Kendall Trainor

Profile
- Position: Kicker

Personal information
- Born: June 8, 1967 (52 years) Fredonia, Kansas, U.S.

Career information
- College: Arkansas (1987–1988)

Awards and highlights
- Consensus All-American (1988); First-team All-SWC (1988); Southwest Conference Champion (1988);

= Kendall Trainor =

American football player (born 1967)

Kendall Trainor (born July 8, 1967) is a former All-American placekicker for the University of Arkansas in 1988.

Trainor was an All-State selection for Fredonia High School under head coach Gene John and helped them to the 1983 Class 4A State Championship before he graduated in 1985.

In college, he led the nation in field goals per game as a senior in 1988 under head coach Ken Hatfield. Trainor, in addition to setting five school records, including most FG in a game, was a first-team All-Southwest Conference selection following his senior year and a first-team All-American on teams selected by the American Football Coaches Association, the Associated Press, the Walter Camp Foundation and The Sporting News.
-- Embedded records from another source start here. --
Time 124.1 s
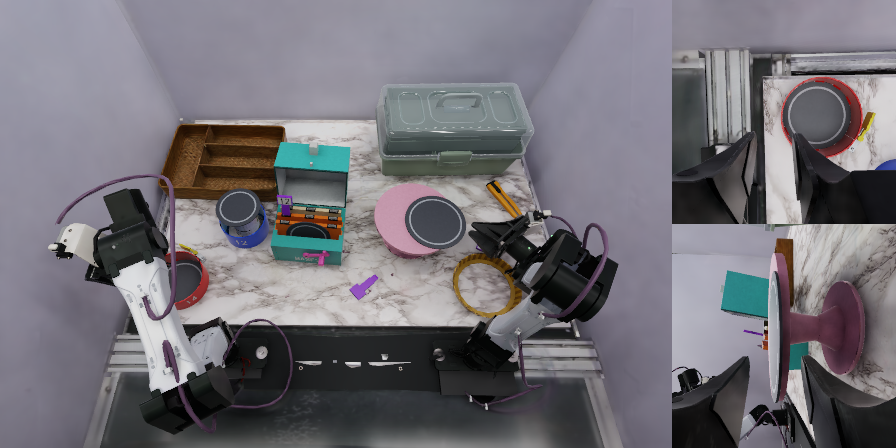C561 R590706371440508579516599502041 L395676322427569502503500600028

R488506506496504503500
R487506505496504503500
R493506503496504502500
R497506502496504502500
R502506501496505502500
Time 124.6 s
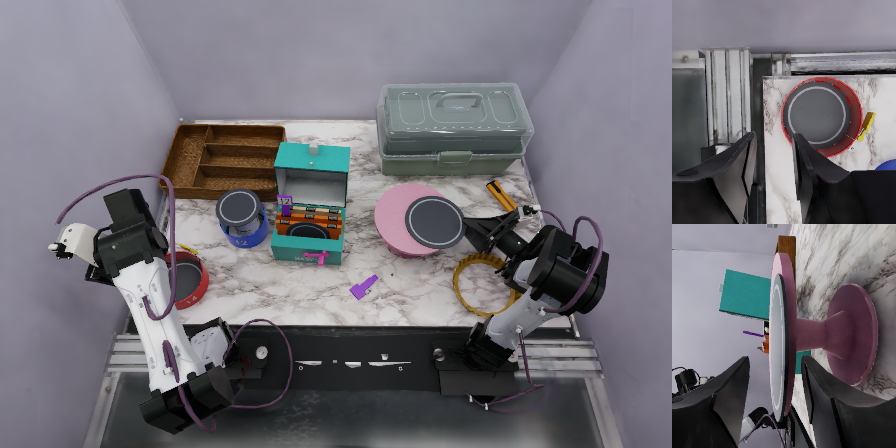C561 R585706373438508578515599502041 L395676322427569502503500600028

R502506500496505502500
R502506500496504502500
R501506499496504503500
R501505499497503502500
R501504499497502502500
In 1989 he set the Southwest Conference Record for most successful FGs in a row with 24 and help the team win the Southwest Conference Championship.

Trainor was also a letterman on the Razorback baseball team under coach Norm DeBryn.
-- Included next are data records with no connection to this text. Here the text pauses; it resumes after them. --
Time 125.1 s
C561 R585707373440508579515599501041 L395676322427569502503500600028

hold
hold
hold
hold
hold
Trainor was drafted by the Phoenix Cardinals in the 9th Round of the 1989 NFL draft (#234 overall) with whom he signed, but he was released at the end of training camp that August.
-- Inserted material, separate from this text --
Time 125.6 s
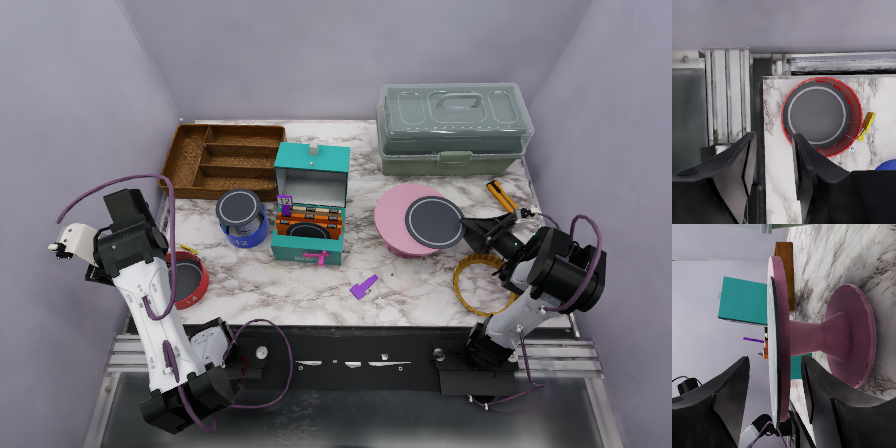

In 1991, Trainor was the first kicker drafted in the World League of American Football draft, by the Sacramento Surge. After playing 6 games for the Surge in 1991, he moved to the New York/New Jersey Knights. With the Knights he hit 12/14 extra point attempts and 9/16 field goal attempts, finishing the inaugural season of the World League with 39 points, fifth overall among kickers. He was also the Surge's punter that year, punting 29 times for 946 yards. He stayed with the Knights for the 1992 season, kicking 22/25 extra points and 6/11 Field goals for 40 total points.

In 2015 Trainor was inducted into the Arkansas Sports Hall of Honor.